KYSO Flash
Knock-Your-Socks-Off Art and Literature
Issue 8: August 2017
Flash Fiction: 981 words

Under the Ceiling

by Kathryn Kulpa

In a movie I saw as a kid someone asked a girl what she wanted to see on her honeymoon—like, Paris or Rome or something, you’d expect her to say—but instead she said, lots and lots of beautiful ceilings.

And like so many things I half understood as a kid I vaguely sensed that this was “dirty,” that it meant something risqué and adultish. When I asked my mother, she pretended a bland ignorance and said the girl was just “being silly.” Later, I asked my cousin Beth, but she had no insight to share. I hadn’t expected she would. She was not just my cousin but my best friend. Our mothers, two sisters, had been pregnant together, and so we were twins, of a sort, born one month apart, sharing clothes and books and chicken pox. We found things out together, not apart.

But ceilings meant something, I knew, because of that song “Hotel California,” where you could check out any time you liked but you could never leave, and how it had mirrors on the ceiling, and so I took to watching ceilings, noticing them, and it’s a funny thing, but most people never do. Maybe they try not to. Sometimes looking up is scarier than looking down. A crack in the ceiling might look like a goblin king’s head or an alien’s beckoning claw. There might be furry things growing in the corners, and spider webs, and sometimes even spiders that dangle.

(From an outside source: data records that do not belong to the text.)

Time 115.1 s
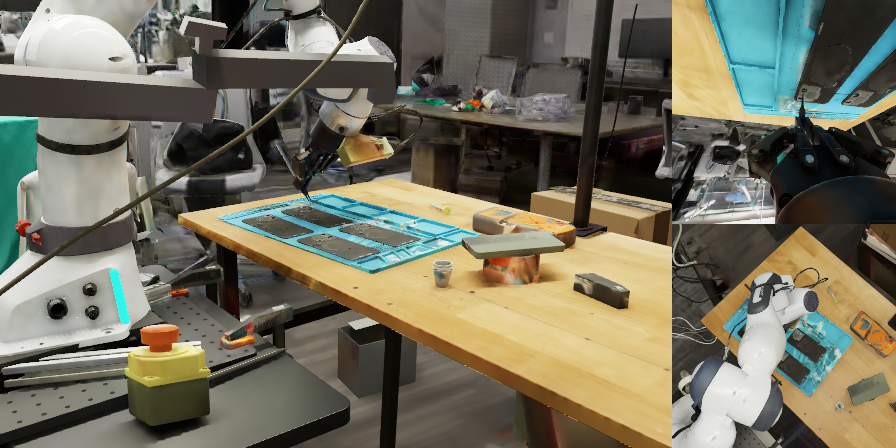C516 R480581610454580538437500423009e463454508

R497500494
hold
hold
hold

Spiders that dangle could scare anybody.

When I was thirteen years old we took a family vacation to Maine. Beth came along, my surrogate sister, and that year, for the first time, we were allowed a motel room of our own, without parents. The year before, sleeping in the double bed only a few feet away from my father, I’d gotten my period. I wondered if that was why. I remembered cringing in embarrassment, waiting until my dad was in the shower to tell my mom, worrying about the housekeeper seeing the sheets, even whispering to my mother that we should throw them out, buy a new set and switch them. She insisted that motel housekeepers saw “all kinds of things.” Still, that year, we were growing up and “needed some privacy.”

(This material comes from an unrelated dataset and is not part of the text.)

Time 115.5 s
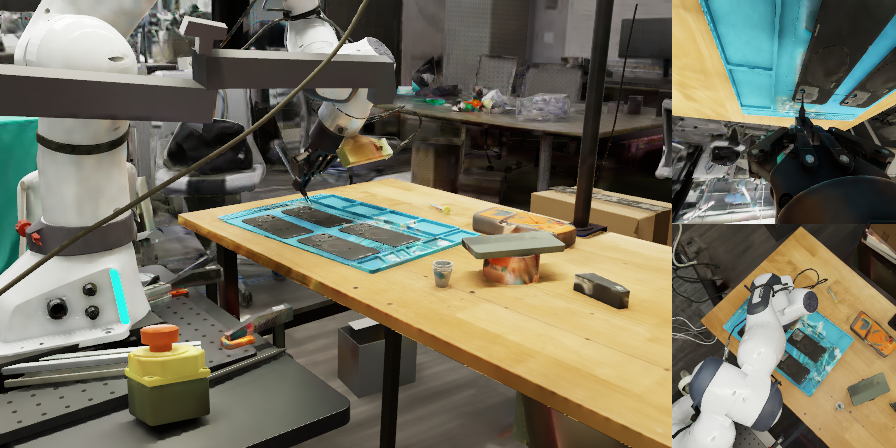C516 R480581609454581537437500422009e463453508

To celebrate, we planned a party for that first night. We wouldn’t sleep at all; we’d stay up all night, making mix tapes out of radio songs on my boom box, telling ghost stories, playing truth or dare, and sharing vending-machine junk food. Earlier that day we walked to a fruit stand down the road, bought black-red cherries, and practiced spitting the pits across the room, aiming for but seldom reaching the wastebasket. We popped a tape into the boom box and recorded ourselves singing. Beth produced a squashed cigarette pack from her backpack—she’d found it in her brother’s room, she said—and we took turns smoking, trying not to cough, waving the smoke out the window. What if it set off the fire alarm, Beth said, and we looked up to the ceiling, where the smoke detector’s single red eye didn’t blink.

We watched that red eye, lazy twists of smoke drifting past our heads, and saw two odd dangling wires next to the smoke detector. At first I thought of a spider, but they were bigger than a spider’s legs—at least we hoped so—and we speculated on what they could be, red and black wires for a ticking time bomb that would blow us up if we didn’t guess right about which wire to cut to disable it, or some kind of evil, spindly-legged creature that lived in the ceiling. One of the stories we liked to tell was about a tiny demon called Enoch that lived in a man’s brain and made him kill people, and when a lawyer tried to trick him and asked the man to give him Enoch, the man agreed. Then the lawyer felt something crawling inside his own brain, and screamed...

But there wasn’t an Enoch. Not really. The man in the story was just crazy. And the wires dangling from the ceiling were just wires, not Enoch’s legs, not the spindly legs of a tiny demon crouching behind the smoke detector just above our bed, staring, watching us, getting ready to pounce and crawl inside our heads to eat away our brains. We heard, or thought we heard, a scraping, shifting noise.

“It’s Enoch,” I whispered. “He could be up there right now. Waiting for us to fall asleep.”

And in the silence that followed, we heard a noise. A sneeze.

We screamed, and scrambled off the bed, ran to my parents’ room next door, to tell them about the red light, the sneezing demon in the ceiling, its legs dangling over our heads. We were so scared we didn’t stop to worry they’d find out we’d been smoking. As it turned out, in all the uproar, they never did.


The man who worked at the motel was arrested. He had many more videos he’d made of people in bed. I wondered if ours ever made it to court. If people saw us, two girls in nightgowns in a half-dark room, singing along to the radio and telling ghost stories about little creatures in the ceiling. If it made them wonder how many other scary stories came true.

Years later, discussing the aftermath, we both confess to a vague uneasiness in public spaces, a tendency to look for and avoid cameras, a nagging sense that our bodies are not wholly our own but things separate from ourselves, objects that could be captured and consumed without our knowledge or consent.

Sometimes even now, under a bright and open sky, I catch myself looking up, waiting to feel the brush of those wiry legs against my skin.